Now, it’s 2020, and we find ourselves faced with a global pandemic brought on by COVID-19. Like many of you, we had to make the difficult decision to close our doors for the safety of our family, guests, and staff.

We are disoriented by this new reality. We imagine you feel the same as we all try to come to grips with shuttered businesses, layoffs, social distancing, and sheltering-in-place.

If you’ve been to The Farm, you know it is a community and a gathering place. We eat our meals together at communal tables. At 6am, you can find locals and guests drinking coffee at the kitchen table with my father Jim and sharing stories.

Jim telling stories to the guests before dinner

We wondered how we could keep this spirit alive through this time of distance. How can we stay connected to our community of guests, family, and friends?

Perhaps, the answer is through food, through those farm meals, the ones where you sat down at the beginning of the meal with people you had just met and then stood up at the end of the meal as fast friends.

Our guests dishing up at the buffet

While we can’t sit down together at the same table and have Helen cook for us, I believe that through the sharing of the farm’s recipes, we can still connect. Many of us will be confined to our homes. Many of our favorite restaurants are closed. Some of us have been asked to shelter in place, only going out for groceries or emergencies. The time has come for us to learn how to eat at home again (myself included).

For me, cooking is a way to slow down, and re-orient to touch, taste, and smell. It’s something I can do when everything else is so out of my control. Cooking is an activity you can get your partner, roommates, or the kids involved with. A homemade meal can offer a bit of comfort to yourself and those around you during these uncertain times. My hope is that these recipes can bring you some of the same joy and comfort that they do when Helen makes them for you on The Farm.
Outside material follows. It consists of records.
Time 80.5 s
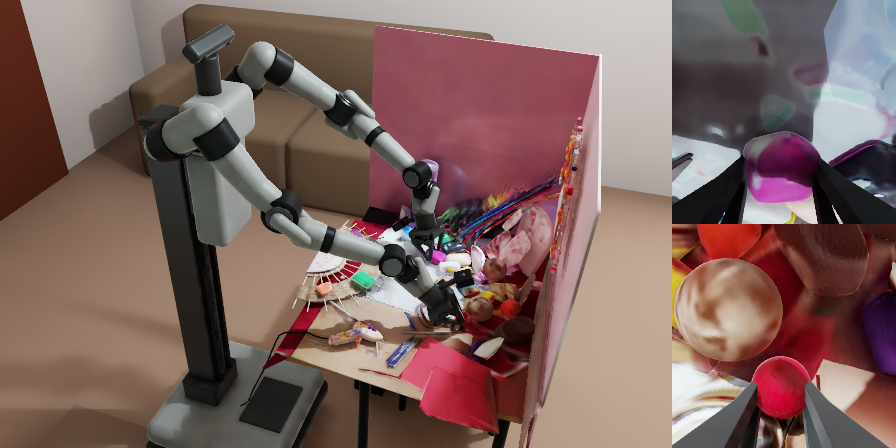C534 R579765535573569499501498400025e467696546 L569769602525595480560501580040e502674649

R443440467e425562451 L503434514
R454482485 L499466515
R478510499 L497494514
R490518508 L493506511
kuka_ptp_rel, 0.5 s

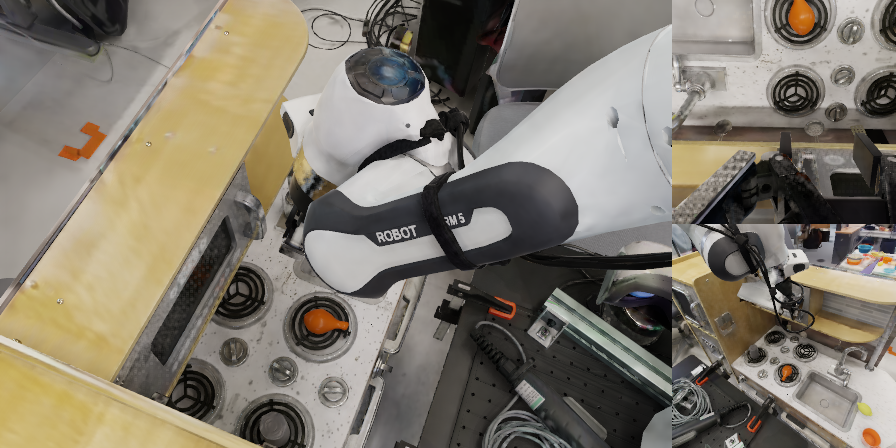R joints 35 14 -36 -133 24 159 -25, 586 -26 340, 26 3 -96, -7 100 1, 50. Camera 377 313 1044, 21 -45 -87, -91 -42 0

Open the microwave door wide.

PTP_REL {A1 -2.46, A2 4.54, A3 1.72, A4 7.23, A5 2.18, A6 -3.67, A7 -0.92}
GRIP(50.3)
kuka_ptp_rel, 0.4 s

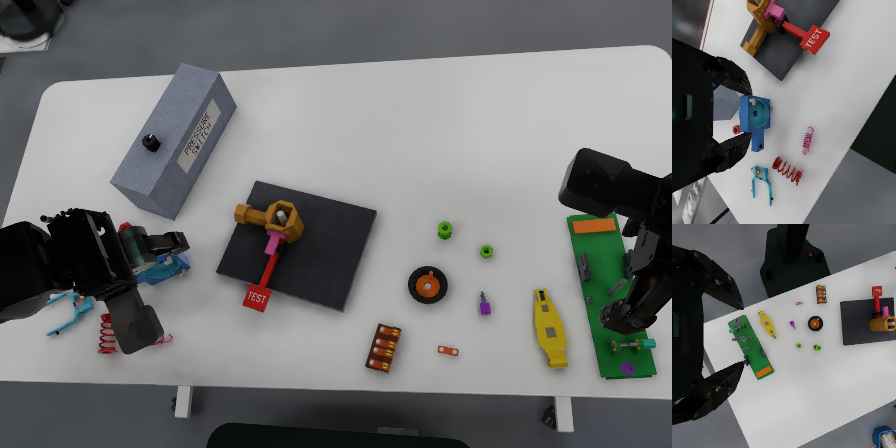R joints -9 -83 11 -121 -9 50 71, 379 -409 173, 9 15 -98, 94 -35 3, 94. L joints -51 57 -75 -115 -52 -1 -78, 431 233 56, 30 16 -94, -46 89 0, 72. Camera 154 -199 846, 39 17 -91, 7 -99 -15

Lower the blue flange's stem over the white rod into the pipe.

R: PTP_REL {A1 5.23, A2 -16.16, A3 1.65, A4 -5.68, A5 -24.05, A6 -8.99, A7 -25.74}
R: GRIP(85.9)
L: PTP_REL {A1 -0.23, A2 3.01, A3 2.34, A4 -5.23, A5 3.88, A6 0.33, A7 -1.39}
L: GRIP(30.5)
Helen picking turkey meat from the bones for her home-made soup

The recipes we’ll be sharing are simple, made with easy-to-find ingredients (hopefully). They are the ones I grew up with. They were passed down from great grandma to Grandma Toinie and then to Helen and me. The ones that have been made for countless farm hands, friends, and guests over the past 100 years or so. They are that kind of home-cooked farm food that’s been lost in some ways. It’s hearty, simple comfort cooking that any level of cook can make. None of these recipes are technical. You only need to be willing and curious. They just require a little love. And plenty of granulated garlic. 

We don’t know what tomorrow will bring. In the meantime, let’s cook something tasty together!